The district did not yet, however, offer to fund the program, which is entirely paid for through the efforts of Goldwyn and her working relationship with a nonprofit foundation called New Visions.

Paul Cummins, founder and headmaster of the Crossroads School, founded the New Visions Foundation, located in Santa Monica, with a goal of developing educational opportunities for underserved K-12 youth, using inclusive independent and neighborhood charter schools, special educational partnerships and model educational programs. Sound Art’s unique, self-contained curriculum and budget consciousness fit in well with New Visions’ methods.

“Our budget is about $500,000 a year and we serve about 3,000 kids with that,” Goldwyn said. “We keep it lean.”

New Visions realized that, at a cost of less than $200 a student yearly, the expense is far outweighed by the eventual cost to society of angry, disenfranchised young men who have no goal for their futures.

“We need all the financial help we can get to expand the program,” Goldwyn said, “but we are creating a huge, fertile pool of talent for the music industry right here in their own backyard.”

Aaron Drane of New Visions works with children at Crossroads School in Santa Monica and at Camp David Gonzales.

“We had one kid who went through the Sound Art program, get signed to a record label and another started up his own band,” he said.

Fernando Montez-Rodriguez, one of the facilitators at Camp David Gonzales, echoes this enthusiasm for the program: “The success that comes from producing a working album in these classes gives these kids a 180-degree flip to their self esteem when they transition out from when they arrived.”

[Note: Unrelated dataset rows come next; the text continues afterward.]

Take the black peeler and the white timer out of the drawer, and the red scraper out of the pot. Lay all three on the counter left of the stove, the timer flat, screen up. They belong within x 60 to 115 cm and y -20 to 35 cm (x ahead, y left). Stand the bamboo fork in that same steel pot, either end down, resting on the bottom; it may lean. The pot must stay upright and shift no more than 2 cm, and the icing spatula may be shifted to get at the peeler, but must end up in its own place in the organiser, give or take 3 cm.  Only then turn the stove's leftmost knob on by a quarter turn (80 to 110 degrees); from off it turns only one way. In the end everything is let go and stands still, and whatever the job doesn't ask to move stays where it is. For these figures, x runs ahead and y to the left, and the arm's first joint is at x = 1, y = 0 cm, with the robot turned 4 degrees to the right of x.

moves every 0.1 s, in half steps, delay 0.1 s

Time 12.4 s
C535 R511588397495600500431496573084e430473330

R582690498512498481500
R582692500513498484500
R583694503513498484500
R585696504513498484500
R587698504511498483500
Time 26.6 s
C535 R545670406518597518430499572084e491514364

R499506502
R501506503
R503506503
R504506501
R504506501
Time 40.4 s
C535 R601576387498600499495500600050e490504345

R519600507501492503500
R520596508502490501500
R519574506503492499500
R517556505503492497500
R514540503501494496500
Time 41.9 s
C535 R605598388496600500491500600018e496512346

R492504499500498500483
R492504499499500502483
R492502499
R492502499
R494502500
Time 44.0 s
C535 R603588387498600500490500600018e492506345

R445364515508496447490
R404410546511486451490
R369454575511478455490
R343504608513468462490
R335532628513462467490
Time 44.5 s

Goldwyn would like to see Sound Art reach a generation of young men before they end up in detention facilities.

“Many of them are afraid to think of their future because it’s something they might not ever see. Hope is scary. So we encourage them to take what could be a horrible, misspent life and make a marketable skill out of it.”

As part of its community outreach effort, Sound Art will be participating in the African Marketplace Faire Aug. 26 at the Youth Village Unity Festival in Rancho Cienega Park, offering percussion workshops and introductions to its program. Their first commercial CD, titled “SOUND ART,” was professionally mixed and mastered by Grammy Award-winning engineers and is available at www.soundartla.org. In keeping with Goldwyn’s mantra of “giving back” all the proceeds from its sales are being donated to the American Red Cross for Tsunami relief effort.